Now, I understand that the same is true for the other side: the tension force on the heavier mass is parallel to the displacement, but in the opposite direction, so that if you add the work done by the tension force on the heavier side to the work done by the tension force on the lighter side you get zero.

So my question is: would it be correct for me to say that individual constraint forces can do work, but it's the sum of the work done by all the constraint forces which is always equal to zero? If this is true, it's a bit different from the notion I had before, which was that individual constraint forces never do work because they are always perpendicular to the displacement.

$\endgroup$
  • $\begingroup$ I am not sure if the tension in the wire is a constraint force. $\endgroup$ – Aaron Stevens Jan 10 at 17:20
  • $\begingroup$ @AaronStevens It is in a general sense, but not one on the coordiantes chosen for the naive version of the problem. For it to become explcit in the problem you need distinct coodinates for both ends of the rope (and a constraint of the form $x_1 + x_2 = L$ for constant $L$) which is what you would do if your were using undetermined multiplier to find the tensions in the problem. $\endgroup$ – dmckee --- ex-moderator kitten Jan 10 at 17:22
  • $\begingroup$ @AaronStevens This question was inspired by a worked out example in the book "The Lazy Universe". The author states "Note that we have not needed to calculate the tension of the rope as this is a constraint force and does no virtual work (but in the method of Newtonian Mechanics we would need to determine the tension, or know this beforehand). " $\endgroup$ – polytheneman Jan 10 at 17:25
1
$\begingroup$

What is the constraint enforce by the tension? How does it show up in your generalized coordinates?

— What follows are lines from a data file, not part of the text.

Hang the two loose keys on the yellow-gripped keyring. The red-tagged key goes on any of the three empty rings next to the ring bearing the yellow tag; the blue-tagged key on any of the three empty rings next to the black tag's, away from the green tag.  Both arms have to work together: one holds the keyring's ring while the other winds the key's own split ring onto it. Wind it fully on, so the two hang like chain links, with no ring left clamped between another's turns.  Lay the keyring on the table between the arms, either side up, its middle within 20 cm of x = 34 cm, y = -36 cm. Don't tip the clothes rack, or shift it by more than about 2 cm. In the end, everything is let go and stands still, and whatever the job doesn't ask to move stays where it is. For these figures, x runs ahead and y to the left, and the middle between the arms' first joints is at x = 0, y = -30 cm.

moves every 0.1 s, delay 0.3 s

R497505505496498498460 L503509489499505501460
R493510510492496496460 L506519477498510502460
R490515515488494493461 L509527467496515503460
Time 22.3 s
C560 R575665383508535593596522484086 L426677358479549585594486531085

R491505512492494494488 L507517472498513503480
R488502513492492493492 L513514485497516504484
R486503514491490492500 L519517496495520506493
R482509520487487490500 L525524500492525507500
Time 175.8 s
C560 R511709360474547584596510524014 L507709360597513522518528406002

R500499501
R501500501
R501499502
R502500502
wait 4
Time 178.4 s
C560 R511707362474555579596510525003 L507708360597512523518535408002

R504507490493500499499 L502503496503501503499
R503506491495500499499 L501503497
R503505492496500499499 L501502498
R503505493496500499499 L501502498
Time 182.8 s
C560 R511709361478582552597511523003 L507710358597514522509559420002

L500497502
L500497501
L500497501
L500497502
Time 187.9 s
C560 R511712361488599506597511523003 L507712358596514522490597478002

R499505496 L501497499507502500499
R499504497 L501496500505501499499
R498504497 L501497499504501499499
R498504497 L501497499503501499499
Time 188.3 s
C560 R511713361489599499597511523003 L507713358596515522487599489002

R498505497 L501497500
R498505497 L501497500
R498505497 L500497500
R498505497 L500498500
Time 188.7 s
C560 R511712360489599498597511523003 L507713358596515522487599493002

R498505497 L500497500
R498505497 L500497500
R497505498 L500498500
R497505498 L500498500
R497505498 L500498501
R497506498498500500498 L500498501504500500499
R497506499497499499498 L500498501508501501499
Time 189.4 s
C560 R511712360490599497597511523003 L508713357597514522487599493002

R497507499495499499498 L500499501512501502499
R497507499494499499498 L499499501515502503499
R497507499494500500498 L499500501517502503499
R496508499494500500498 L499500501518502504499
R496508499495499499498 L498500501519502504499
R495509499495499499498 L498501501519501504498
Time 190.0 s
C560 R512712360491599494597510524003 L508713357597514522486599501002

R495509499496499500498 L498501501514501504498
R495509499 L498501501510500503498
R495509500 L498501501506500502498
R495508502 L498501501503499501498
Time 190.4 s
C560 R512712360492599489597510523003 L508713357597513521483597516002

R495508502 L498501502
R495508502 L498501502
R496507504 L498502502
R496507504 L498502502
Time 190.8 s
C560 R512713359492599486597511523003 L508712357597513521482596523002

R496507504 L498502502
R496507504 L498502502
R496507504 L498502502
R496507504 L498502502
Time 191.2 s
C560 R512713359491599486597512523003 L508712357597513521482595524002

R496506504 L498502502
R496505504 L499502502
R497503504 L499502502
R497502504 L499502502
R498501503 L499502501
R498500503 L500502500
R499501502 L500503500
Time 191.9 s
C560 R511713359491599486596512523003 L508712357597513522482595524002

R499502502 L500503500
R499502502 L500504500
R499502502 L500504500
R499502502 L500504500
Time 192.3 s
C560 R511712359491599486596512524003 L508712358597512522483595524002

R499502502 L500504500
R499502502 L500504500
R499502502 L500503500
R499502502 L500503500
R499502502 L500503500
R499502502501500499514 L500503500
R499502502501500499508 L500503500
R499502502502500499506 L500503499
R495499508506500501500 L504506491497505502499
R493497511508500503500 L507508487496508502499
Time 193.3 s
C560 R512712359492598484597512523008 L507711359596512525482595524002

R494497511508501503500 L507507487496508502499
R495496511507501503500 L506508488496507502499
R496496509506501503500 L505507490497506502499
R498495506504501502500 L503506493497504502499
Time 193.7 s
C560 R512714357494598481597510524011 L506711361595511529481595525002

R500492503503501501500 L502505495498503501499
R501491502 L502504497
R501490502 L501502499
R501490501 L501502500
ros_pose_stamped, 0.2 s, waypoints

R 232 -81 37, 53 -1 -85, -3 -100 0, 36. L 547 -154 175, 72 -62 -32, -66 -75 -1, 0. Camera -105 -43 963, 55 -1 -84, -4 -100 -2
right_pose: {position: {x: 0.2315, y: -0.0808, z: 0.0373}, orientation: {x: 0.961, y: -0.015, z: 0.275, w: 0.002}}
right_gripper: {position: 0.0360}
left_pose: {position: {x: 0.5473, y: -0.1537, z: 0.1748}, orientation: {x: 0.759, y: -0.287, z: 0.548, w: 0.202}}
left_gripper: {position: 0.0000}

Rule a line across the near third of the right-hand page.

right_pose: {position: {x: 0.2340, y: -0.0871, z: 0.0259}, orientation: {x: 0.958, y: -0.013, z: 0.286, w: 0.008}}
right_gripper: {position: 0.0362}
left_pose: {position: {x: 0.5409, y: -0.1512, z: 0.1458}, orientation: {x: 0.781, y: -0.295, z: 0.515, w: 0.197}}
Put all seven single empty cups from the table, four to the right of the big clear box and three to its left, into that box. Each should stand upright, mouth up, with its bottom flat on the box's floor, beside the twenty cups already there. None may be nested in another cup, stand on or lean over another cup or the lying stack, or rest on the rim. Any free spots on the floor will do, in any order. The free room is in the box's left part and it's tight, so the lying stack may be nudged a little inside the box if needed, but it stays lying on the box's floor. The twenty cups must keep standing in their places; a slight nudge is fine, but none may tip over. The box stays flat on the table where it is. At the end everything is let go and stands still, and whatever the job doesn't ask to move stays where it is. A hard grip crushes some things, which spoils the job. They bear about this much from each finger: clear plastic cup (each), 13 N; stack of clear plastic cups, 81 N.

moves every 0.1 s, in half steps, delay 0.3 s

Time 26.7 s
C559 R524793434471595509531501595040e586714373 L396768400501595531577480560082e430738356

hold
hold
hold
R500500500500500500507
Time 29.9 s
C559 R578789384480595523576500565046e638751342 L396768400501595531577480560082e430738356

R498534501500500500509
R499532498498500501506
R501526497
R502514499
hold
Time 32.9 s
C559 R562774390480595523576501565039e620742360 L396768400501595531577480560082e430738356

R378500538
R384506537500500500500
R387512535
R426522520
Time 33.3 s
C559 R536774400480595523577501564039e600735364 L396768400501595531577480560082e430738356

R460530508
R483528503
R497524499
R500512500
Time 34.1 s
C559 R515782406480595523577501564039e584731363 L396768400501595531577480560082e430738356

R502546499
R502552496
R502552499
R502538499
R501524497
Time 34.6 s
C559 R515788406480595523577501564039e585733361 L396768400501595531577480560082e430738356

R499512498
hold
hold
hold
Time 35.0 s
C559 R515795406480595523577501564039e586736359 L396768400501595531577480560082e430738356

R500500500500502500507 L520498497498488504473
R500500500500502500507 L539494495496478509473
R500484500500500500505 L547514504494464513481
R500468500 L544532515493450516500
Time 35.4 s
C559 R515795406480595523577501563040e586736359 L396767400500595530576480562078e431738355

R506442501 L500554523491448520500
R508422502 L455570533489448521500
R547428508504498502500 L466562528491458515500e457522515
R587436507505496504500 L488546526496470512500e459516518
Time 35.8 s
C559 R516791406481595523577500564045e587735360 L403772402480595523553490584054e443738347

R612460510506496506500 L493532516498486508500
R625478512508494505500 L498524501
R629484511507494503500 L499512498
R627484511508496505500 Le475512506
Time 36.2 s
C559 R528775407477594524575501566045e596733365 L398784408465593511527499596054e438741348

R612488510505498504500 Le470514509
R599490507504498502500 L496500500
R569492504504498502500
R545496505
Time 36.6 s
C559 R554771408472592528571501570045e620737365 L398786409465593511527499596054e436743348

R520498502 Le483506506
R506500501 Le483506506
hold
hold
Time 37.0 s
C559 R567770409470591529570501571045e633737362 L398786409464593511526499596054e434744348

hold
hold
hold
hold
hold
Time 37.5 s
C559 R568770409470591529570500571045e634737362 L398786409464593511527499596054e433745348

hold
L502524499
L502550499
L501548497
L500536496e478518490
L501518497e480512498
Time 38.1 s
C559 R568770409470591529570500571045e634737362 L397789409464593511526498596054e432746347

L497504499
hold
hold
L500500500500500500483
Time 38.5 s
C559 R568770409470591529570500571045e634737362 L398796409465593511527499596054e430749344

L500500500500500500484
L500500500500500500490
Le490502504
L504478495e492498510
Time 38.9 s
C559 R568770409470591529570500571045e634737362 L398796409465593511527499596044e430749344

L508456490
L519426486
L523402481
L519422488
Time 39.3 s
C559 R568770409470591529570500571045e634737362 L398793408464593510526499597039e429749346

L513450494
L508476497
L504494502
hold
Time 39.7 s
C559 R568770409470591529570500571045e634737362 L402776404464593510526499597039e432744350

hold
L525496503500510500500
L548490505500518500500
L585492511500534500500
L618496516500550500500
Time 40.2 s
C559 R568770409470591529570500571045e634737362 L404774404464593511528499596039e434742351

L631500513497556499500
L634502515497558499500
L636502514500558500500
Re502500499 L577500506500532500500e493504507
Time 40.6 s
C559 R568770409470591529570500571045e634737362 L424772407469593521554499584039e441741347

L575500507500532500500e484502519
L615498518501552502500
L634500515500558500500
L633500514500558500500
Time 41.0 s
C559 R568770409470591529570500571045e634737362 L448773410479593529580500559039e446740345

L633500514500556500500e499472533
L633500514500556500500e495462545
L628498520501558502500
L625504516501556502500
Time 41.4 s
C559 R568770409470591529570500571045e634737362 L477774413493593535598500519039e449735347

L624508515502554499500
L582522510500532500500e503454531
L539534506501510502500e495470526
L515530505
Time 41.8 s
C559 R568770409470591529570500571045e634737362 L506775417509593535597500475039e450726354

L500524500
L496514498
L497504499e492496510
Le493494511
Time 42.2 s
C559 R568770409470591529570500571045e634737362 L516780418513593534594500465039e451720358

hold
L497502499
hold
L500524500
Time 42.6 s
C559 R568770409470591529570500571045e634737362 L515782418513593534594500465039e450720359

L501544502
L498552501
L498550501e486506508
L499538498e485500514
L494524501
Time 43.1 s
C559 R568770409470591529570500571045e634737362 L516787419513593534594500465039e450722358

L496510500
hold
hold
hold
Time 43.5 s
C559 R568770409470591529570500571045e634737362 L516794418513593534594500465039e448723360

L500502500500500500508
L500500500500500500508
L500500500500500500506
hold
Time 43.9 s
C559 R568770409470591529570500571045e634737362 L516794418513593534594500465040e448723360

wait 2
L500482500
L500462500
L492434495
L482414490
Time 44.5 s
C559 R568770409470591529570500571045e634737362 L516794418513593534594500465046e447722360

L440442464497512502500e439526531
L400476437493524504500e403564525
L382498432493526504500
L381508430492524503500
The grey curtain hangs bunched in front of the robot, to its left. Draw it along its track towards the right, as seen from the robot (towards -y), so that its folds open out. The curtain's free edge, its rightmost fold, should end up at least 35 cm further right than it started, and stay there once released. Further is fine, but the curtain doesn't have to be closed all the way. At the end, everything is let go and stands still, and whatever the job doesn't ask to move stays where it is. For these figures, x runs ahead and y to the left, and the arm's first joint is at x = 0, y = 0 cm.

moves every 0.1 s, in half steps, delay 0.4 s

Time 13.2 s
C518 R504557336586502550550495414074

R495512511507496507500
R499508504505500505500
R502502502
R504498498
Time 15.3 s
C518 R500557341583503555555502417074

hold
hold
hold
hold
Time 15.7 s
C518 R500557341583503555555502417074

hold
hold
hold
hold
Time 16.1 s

As I noted in the comments it is usual to chose a set of generalized coordiantes with a single position for each rope (and the location of the other end found by calulating from there); this form has the constraints built-in, so that there is no way to express a violation of the constraint in the coordiante space.1

But you don't have to do that. You can give each end of a rope in the problem it's own position, and then the constraints imposed by the tensile force take the form $$ x_i + x_j = L_{ij} \;,$$ which identifies an allowed surface in the (enlarged) coordinate space. In this form tension acts to keep the system on the the allowed surfaces (that is perpendicular to virtual displacement that lead to position violating the constraints).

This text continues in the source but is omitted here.